Los años de militancia fueron los últimos. Celia de la Serna murió el 18 de mayo de 1965, dos años antes de la muerte de su hijo. El cáncer no le dejó margen para seguir. Cerca del mediodía fueron al cementerio de la Recoleta, donde un centenar de compañeros de militancia ordenó el cortejo. Los diarios nacionales anunciaron la noticia con crónicas breves. El Che recibió la noticia en el Congo y escribió una carta para despedirla llamada “La piedra”:

Sólo sé que tengo una necesidad física de que aparezca mi madre y yo recline mi cabeza en su regazo magro y ella me diga “mi viejo”, con una ternura seca y plena, y sentir en el pelo su mano desmañada, acariciándome a saltos, como un muñeco de cuerda, como si la ternura le saliera por los ojos y la voz, porque los conductores rotos no la hacen llegar a las extremidades. […] No es necesario pedirle perdón; ella lo comprende todo; uno lo sabe cuando escucha ese “mi viejo”.
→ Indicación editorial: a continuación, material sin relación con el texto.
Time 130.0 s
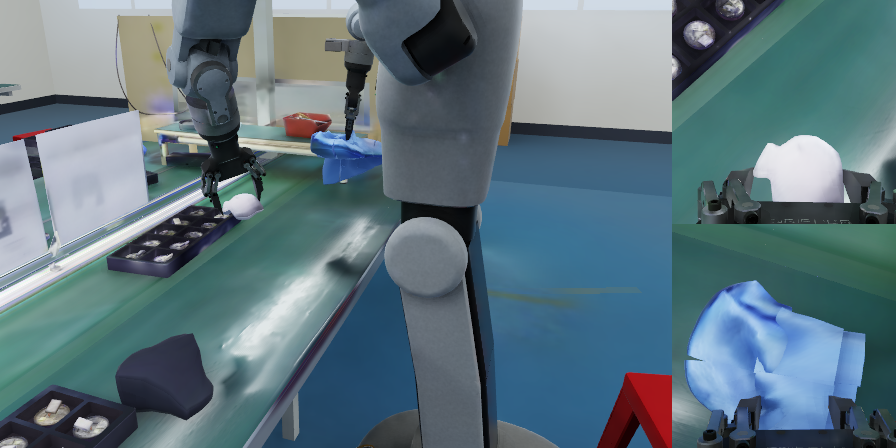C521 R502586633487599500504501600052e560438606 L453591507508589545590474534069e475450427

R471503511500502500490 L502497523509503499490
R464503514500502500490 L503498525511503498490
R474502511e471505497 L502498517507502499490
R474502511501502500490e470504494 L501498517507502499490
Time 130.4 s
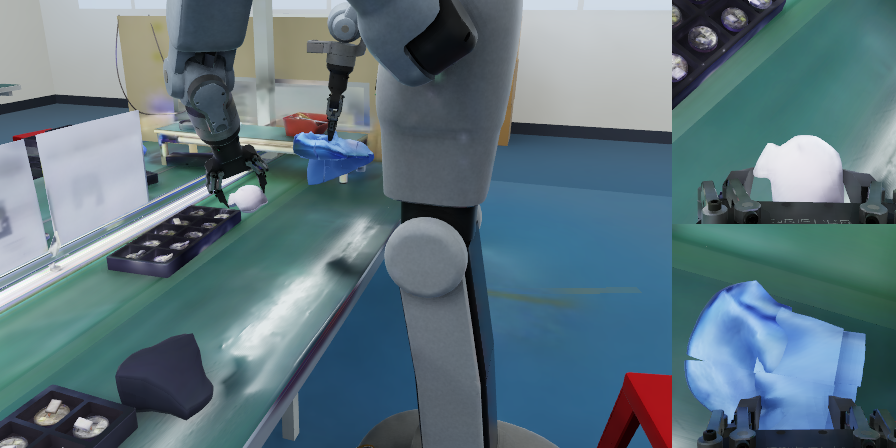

Era verdad que no hacía falta pedir perdón. Celia siempre había estado cerca. Ernesto Guevara dice en esa carta que sólo dos pequeños recuerdos había llevado a la lucha: uno era el pañuelo de gasa de su mujer, el otro, un llavero de piedra de su madre: “Muy barato este, ordinario, la piedra se despegó y la guardé en el bolsillo”.